Abre mucho los ojos, como si la sugerencia fuese lógica siquiera. Niega con la cabeza, reiterada y, con exasperación, alza los brazos al cielo. Sus manos se chocan con el techo del avión, hecho que provoca carcajadas a su alrededor y, de nuevo, la azafata interviene para acallar.

—La verdad es que eso es justo lo que le pega —agrega Ethan, reflexivo. —Todas esas grandes películas de amor son lo que le gusta.

—¿Y qué es lo que voy a hacer? Es que estoy seco —protesta, agobiado. —Ni siquiera he sido capaz de responderle a los mensajes esta mañana. La he dejado en visto y eso me está matando, pero ¡no sé qué decir, ni hacer! Ella no se fía de mí, mi amor no es suficiente y oh, ardo por ella.
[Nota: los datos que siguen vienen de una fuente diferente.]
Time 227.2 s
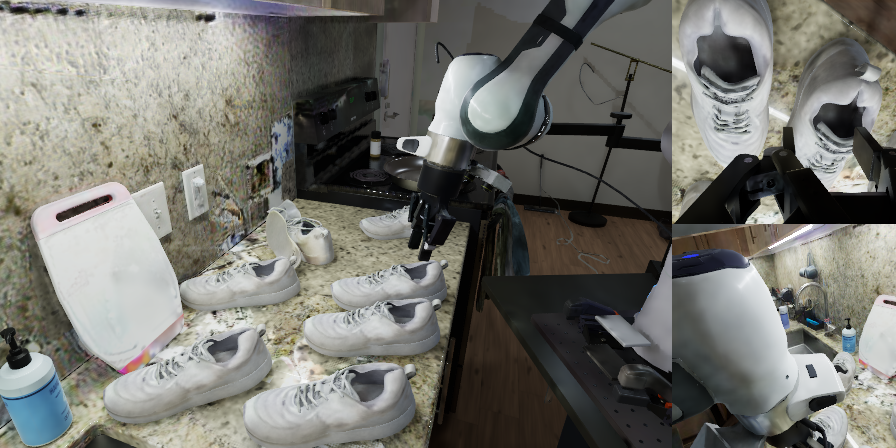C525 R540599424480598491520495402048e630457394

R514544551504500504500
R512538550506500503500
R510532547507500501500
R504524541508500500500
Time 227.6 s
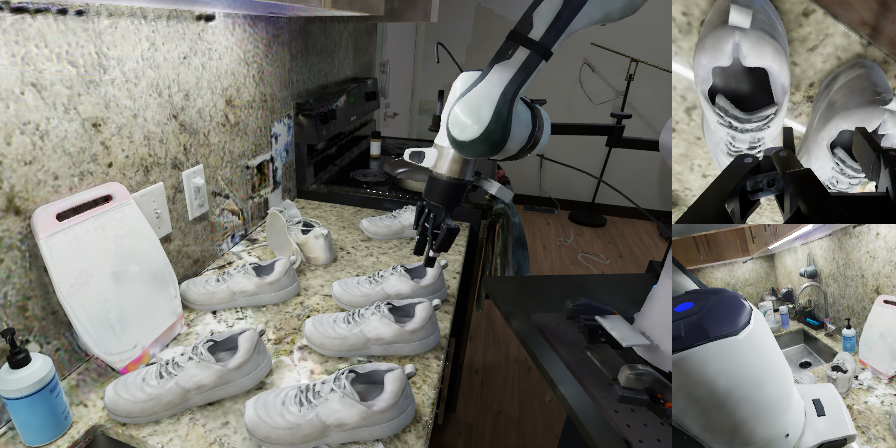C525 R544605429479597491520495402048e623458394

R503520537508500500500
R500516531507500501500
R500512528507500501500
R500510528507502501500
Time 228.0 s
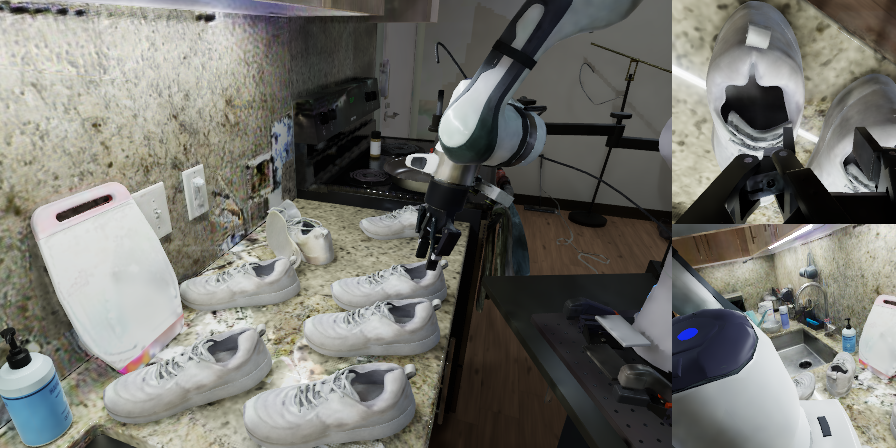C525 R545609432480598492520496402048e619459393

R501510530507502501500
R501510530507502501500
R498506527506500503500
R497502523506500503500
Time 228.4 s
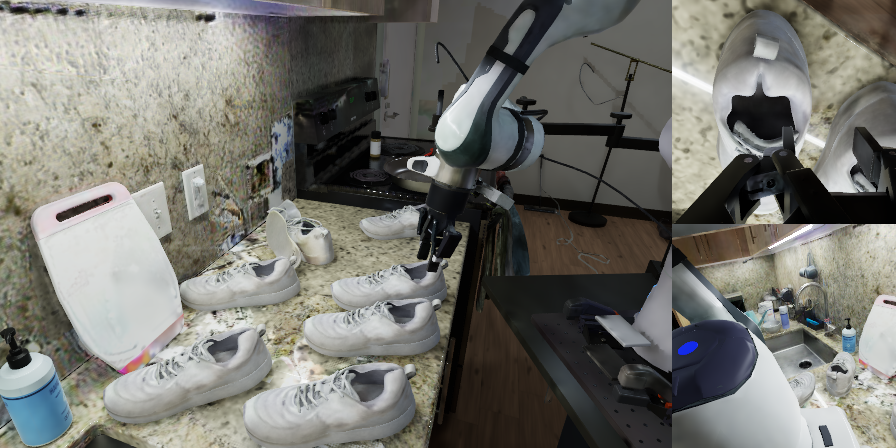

Deja escapar un suspiro dramático, casi teatral.

—Usa el concierto.

—Wow, Vic.

—¿Qué?

—¿El concierto? —Reitera el baterista, contrariado ante la mera propuesta. Arruga el ceño, sin poder evitarlo. —No lo hagas, por favor. Es celosa de su intimidad. Si haces una declaración pública, va a correr de boca en boca y van a acosarla hasta que lo sepan. Y va a ser horrible para ella.

—¿Entonces?

—Cállate, Damiano —ordena la bajista, ensimismada en la conversación. —Yo no le he dicho que se declare en el concierto, sino que use la oportunidad,  ¡hombres! Siempre vais a tergiversar lo que digan las mujeres.

Tanto el uno como el otro comparten una mirada larga, cargada de confusión. Después, un sopor espeso, incómodo se cierne y, sin apenas percatarse, uno detrás de otro, caen rendidos de sueño, con el tema inconcluso.